その数年の間に娘はニヴルに嫁いでいき、ムスペルに残った息子が嫁と子を連れて戻ってきた。
ミズガルの地で、男が初代の王を名乗る頃、何もなかったミズガルの地には沢山の人が生活するようになっていた。森からそう離れていない場所の土を耕して果樹園を作り、海の岩場の多い場所に大きな石を足して生け簀を作り、海藻や貝、甲殻類などを育てる養殖所とした。
それから数十年が経ち、四つの地が国として安定しだした頃、初代王は亡くなり、彼の孫の一人が跡を継いだ。自然と共存しながら生きることを何よりも大切にしていたことを、二代目の王もまた大切にした。他の三国が発展を遂げ、成長を続ける中、良くも悪くもミズガルの地だけはそのままだった。人々は自然を愛し、その日一日を大切にしながら生きた。
かつて西の国ニダヴェルの先祖たちが森に親しみ多くの妖精の物語を残したように、東の国ミズガルもまた、いくつかの民話ともいえる話をいくつか残している。一つは、東の在る国では精霊たちによって選ばれた王が太陽に祝福される、という話が一つ。これは遭難してミズガルに行きついた男一家がモデルになっているのだろう。それともう一つは、この国の子供たちが遊んでいると、いつの間にか知らない子供が紛れ込んでいるという話だ。
ミズガル国の女たちは皆沢山子供を産んだ。男は漁に女は作物を育てるのに忙しい為、年上の子供達が親代わりとなって赤ん坊や小さな子供の世話をしていた。子供たちが遊んでいるとき、こっそりと海から来た子が紛れ込んで一緒に遊ぶのだという。子供たちも、話を聞いた大人も皆不思議がりはしたが、海の中に一人でいるのはさみしかろうと、皆気が付いていないふりをして仲間に入れてあげるのだ。その子供が喜んだ年には大漁の日が続くと言い、悲しんだ年には龍神様の罰が当たってなかなか魚が捕れなくなる。そんな言い伝えが、いつの間にか出来ていた。

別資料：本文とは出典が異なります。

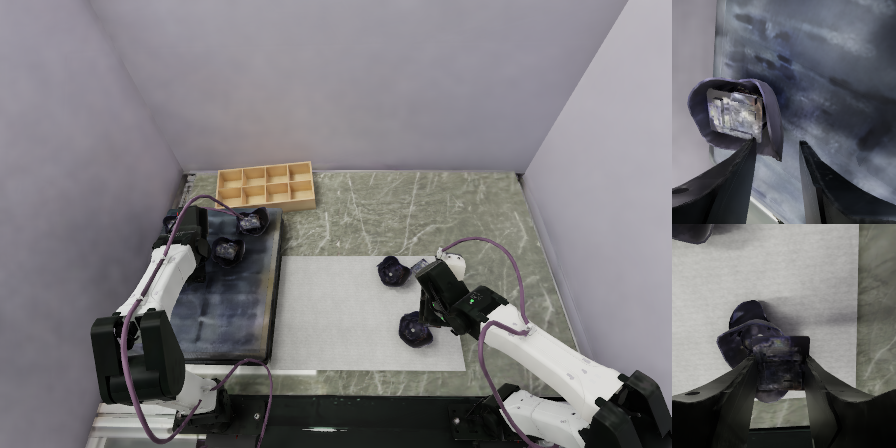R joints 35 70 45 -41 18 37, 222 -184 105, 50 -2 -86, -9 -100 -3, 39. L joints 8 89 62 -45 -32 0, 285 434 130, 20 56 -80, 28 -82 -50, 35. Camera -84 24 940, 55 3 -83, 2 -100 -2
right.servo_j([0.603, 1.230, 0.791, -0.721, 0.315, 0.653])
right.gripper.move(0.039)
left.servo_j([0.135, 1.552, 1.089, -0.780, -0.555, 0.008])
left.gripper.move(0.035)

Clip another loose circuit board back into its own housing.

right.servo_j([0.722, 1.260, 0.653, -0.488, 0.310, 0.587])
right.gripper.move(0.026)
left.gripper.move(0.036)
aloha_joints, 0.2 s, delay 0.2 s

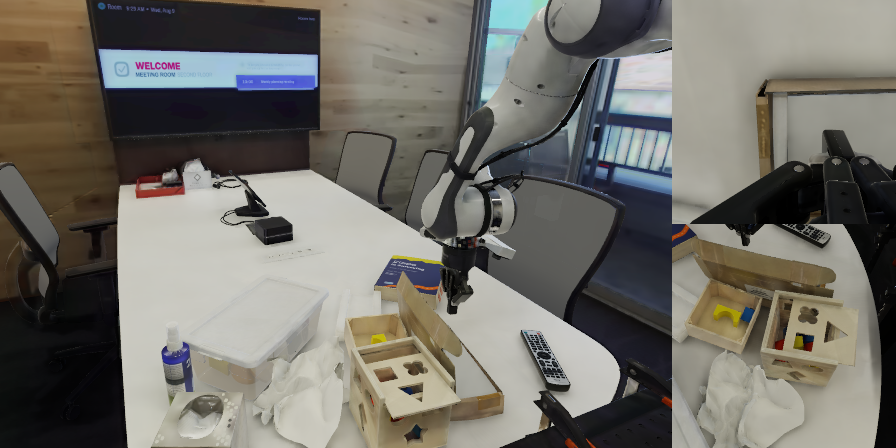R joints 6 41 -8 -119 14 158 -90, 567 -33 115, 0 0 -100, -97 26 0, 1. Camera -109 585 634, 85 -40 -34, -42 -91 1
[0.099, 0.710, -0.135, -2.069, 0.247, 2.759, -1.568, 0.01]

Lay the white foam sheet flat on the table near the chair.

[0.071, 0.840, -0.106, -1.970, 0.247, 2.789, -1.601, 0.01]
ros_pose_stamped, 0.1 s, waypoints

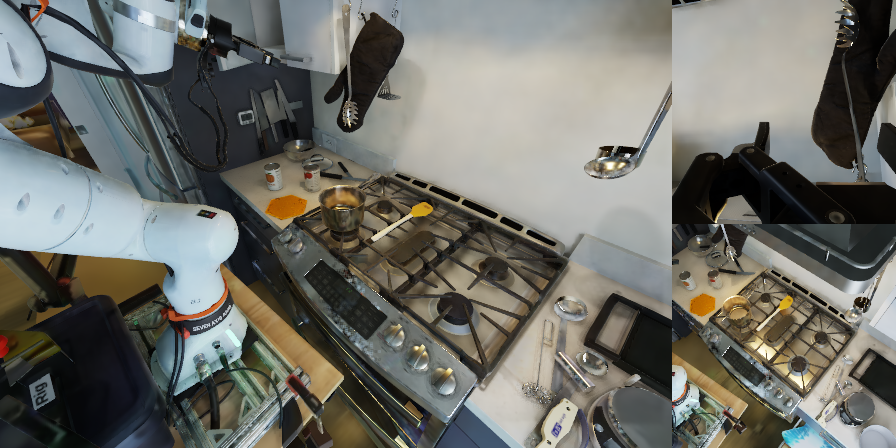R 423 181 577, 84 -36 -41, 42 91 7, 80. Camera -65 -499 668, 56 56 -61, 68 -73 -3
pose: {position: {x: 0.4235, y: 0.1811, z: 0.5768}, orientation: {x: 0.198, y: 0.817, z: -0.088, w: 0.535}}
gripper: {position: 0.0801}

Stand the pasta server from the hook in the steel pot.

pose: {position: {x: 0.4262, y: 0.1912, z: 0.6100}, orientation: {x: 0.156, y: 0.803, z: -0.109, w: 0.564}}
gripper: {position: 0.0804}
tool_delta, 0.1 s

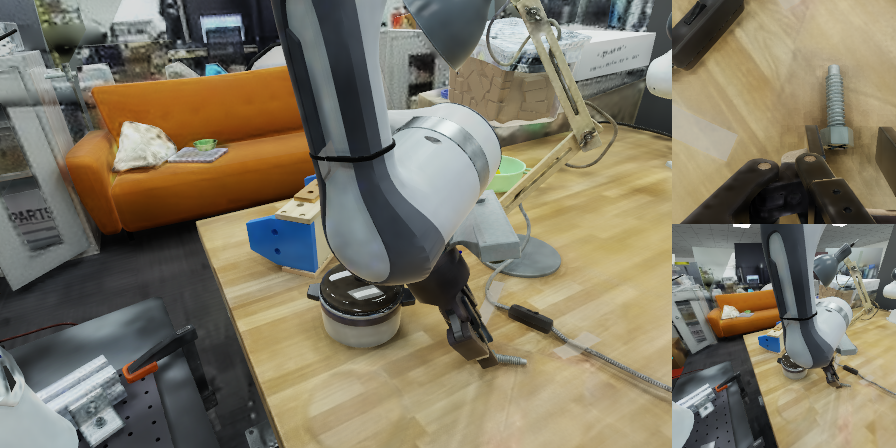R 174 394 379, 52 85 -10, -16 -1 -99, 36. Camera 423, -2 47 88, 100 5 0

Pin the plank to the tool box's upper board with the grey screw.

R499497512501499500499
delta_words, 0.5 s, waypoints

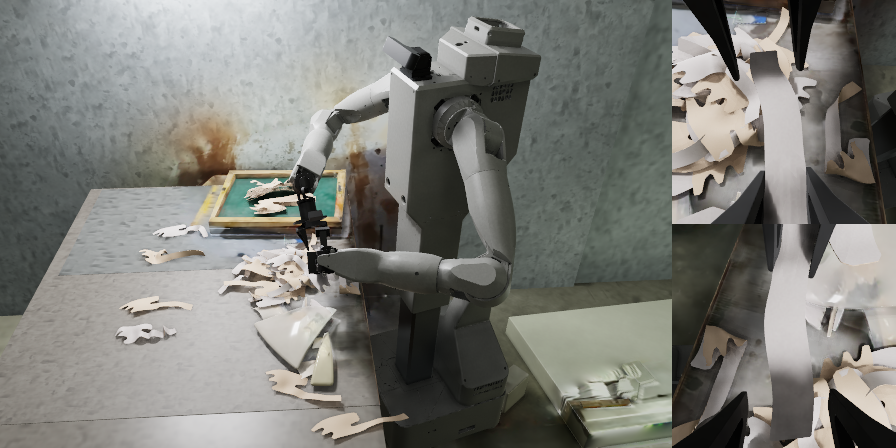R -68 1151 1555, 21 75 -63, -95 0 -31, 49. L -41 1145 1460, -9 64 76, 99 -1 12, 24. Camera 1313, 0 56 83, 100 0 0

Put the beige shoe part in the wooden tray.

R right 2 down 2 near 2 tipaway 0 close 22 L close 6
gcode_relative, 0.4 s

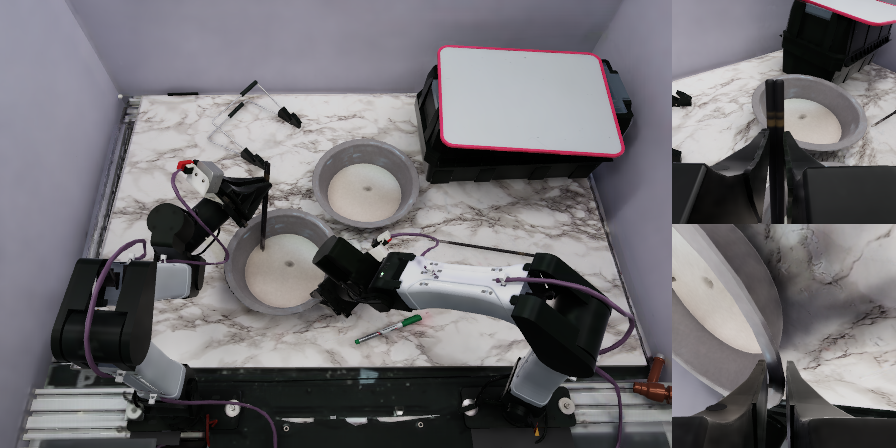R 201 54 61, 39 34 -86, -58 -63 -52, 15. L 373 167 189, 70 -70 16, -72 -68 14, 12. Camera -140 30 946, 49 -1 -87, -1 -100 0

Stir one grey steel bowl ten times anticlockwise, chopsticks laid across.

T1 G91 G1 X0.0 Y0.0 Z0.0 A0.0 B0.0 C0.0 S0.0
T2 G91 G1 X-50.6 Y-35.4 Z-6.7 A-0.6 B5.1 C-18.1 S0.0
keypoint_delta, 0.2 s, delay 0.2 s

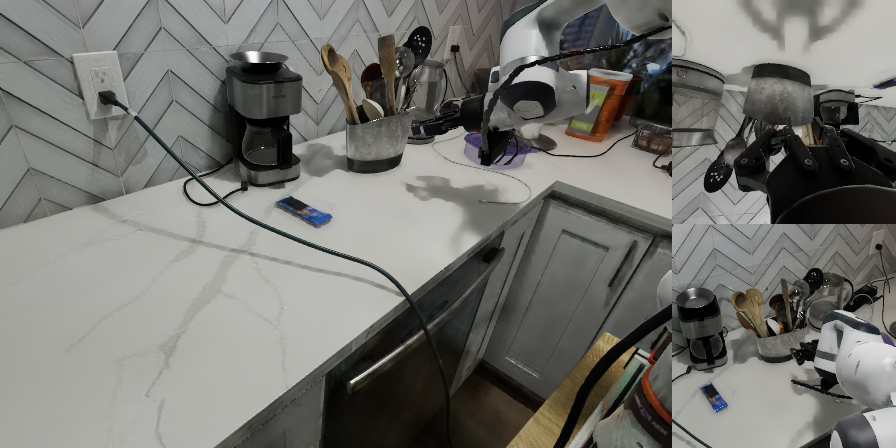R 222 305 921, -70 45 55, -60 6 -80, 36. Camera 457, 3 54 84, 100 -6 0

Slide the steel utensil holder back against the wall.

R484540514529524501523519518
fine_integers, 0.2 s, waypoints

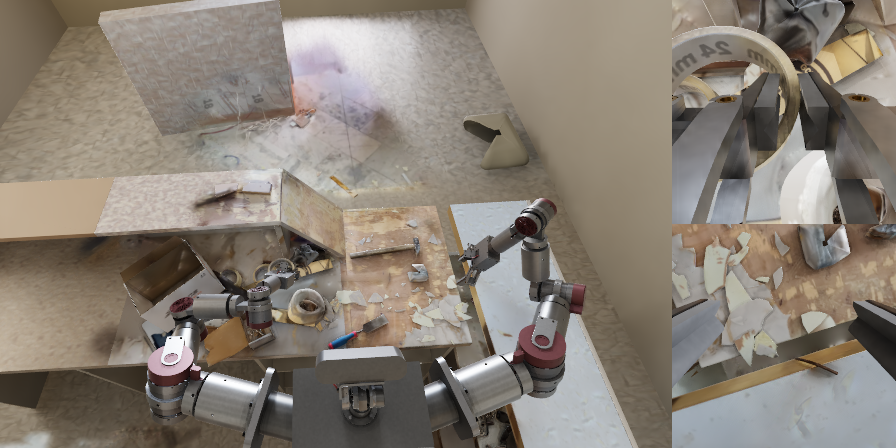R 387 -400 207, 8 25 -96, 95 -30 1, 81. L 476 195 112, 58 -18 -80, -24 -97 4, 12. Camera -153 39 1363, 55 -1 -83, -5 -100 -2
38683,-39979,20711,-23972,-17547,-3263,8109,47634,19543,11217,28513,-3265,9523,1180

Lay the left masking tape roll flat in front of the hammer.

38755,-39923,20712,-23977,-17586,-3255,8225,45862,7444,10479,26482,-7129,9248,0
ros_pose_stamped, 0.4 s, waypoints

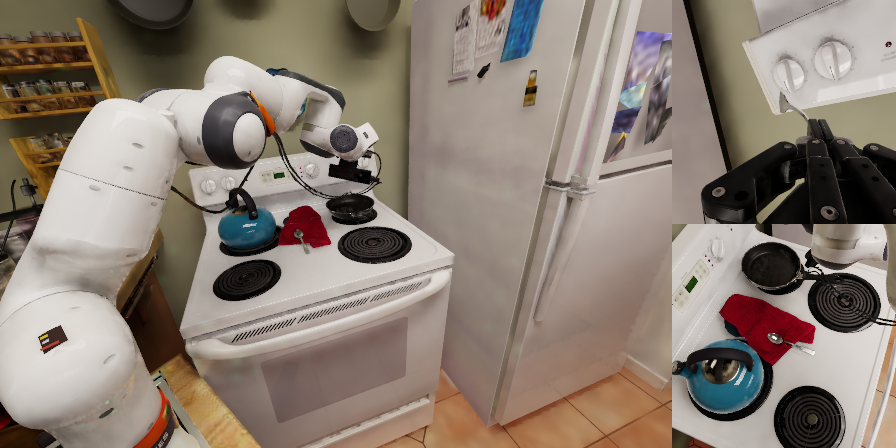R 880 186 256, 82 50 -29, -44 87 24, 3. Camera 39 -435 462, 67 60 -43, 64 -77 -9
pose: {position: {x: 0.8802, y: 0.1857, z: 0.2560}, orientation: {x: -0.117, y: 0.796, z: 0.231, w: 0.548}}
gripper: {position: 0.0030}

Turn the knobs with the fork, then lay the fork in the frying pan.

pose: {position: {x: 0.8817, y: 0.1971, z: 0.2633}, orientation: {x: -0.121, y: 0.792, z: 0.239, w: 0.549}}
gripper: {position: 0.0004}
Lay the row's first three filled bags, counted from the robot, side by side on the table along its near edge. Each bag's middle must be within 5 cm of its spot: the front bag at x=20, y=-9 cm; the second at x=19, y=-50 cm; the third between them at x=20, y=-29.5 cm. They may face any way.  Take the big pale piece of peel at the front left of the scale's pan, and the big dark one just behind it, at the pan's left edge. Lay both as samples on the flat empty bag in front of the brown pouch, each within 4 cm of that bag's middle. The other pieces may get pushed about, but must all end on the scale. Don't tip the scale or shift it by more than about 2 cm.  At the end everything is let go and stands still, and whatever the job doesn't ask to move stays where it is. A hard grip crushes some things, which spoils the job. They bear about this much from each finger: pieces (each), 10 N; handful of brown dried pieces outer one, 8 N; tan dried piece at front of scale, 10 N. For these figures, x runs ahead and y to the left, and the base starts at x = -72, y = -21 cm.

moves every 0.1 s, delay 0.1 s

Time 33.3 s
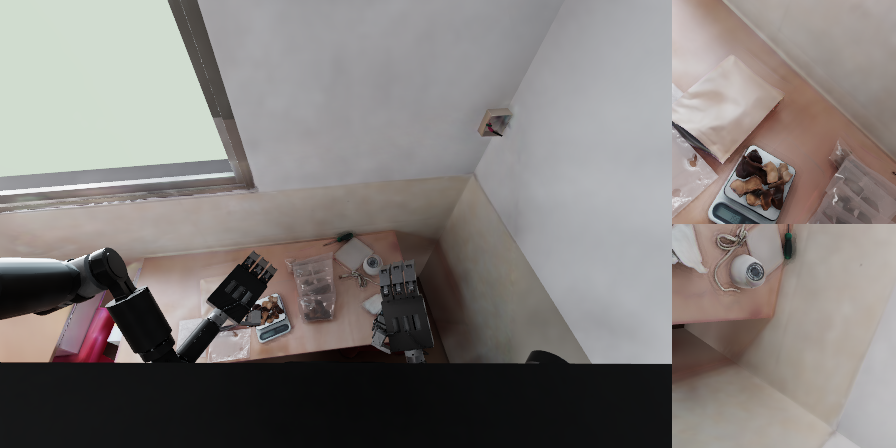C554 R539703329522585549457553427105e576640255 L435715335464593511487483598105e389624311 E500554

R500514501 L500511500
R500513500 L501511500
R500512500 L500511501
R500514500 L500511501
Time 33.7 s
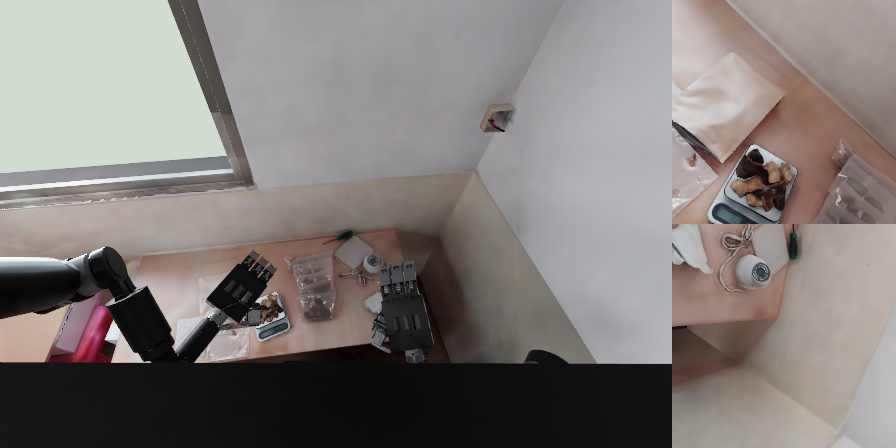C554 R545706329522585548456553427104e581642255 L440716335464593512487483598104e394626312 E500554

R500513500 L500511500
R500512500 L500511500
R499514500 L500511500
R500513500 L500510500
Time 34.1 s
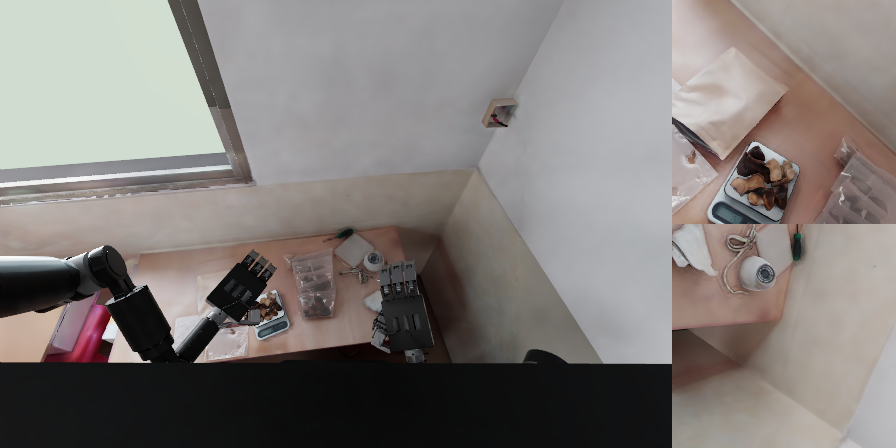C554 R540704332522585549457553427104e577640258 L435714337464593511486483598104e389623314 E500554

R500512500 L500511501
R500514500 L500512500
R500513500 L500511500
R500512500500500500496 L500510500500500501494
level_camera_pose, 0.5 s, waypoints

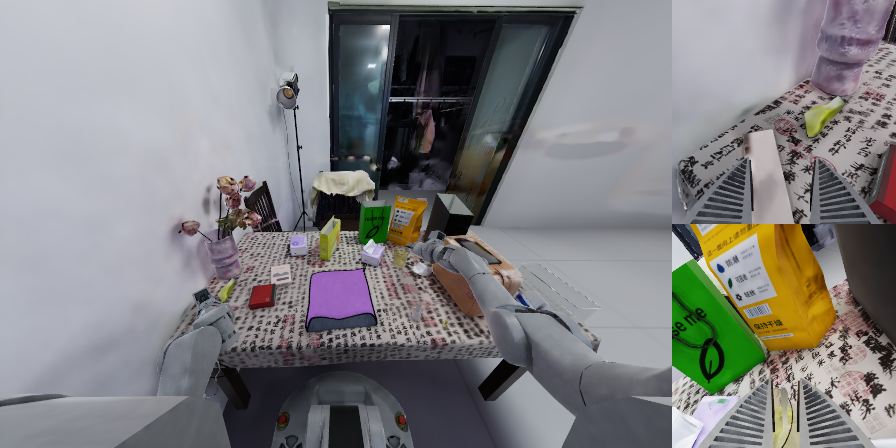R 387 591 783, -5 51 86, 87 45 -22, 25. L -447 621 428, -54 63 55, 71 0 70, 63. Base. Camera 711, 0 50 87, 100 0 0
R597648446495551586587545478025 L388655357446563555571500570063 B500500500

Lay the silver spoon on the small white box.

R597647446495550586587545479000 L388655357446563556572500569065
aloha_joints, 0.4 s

あの子は一体誰だったのだろうねと、子供を知る者達は思い出したように子供に語る。
その頃子供は、道に迷って泣いていた。慣れ親しんだ海を離れて吸い寄せられるように森に魅せられ新月の晩に入っていった。
あの海は母の胎内のようだったのに。そしてすべては私のものであったのに。今はもう誰もわからず、誰とも繋がることはできない。
私を、みつけて。
【いつの間にか】。その言葉は人々の意識を扱う言葉としては、なかなか適切なのかもしれない。いつだって人間は自分が正しいと思った事象を真実だと思い込み、見えもしない他人の思惑であるとか、水面下でひっそりと動き仕掛ける者達がいるという可能性にすら気づきもしないのだ。
だから、この大陸に住む者は知らない。平和そのものだったこの地に、いつ頃魔王が誕生したのか。いつから魔物が蔓延る様になったのか。いつの間に、国を覆うほどの要塞を各国で必要としつつあるのか、いついかなる時もどこかで何らかの問題が起きているのか。これからも知らないままなのだろう。自分たちが何によって運命を結論付けられ、その末路を辿ろうとしているのかさえ・・・。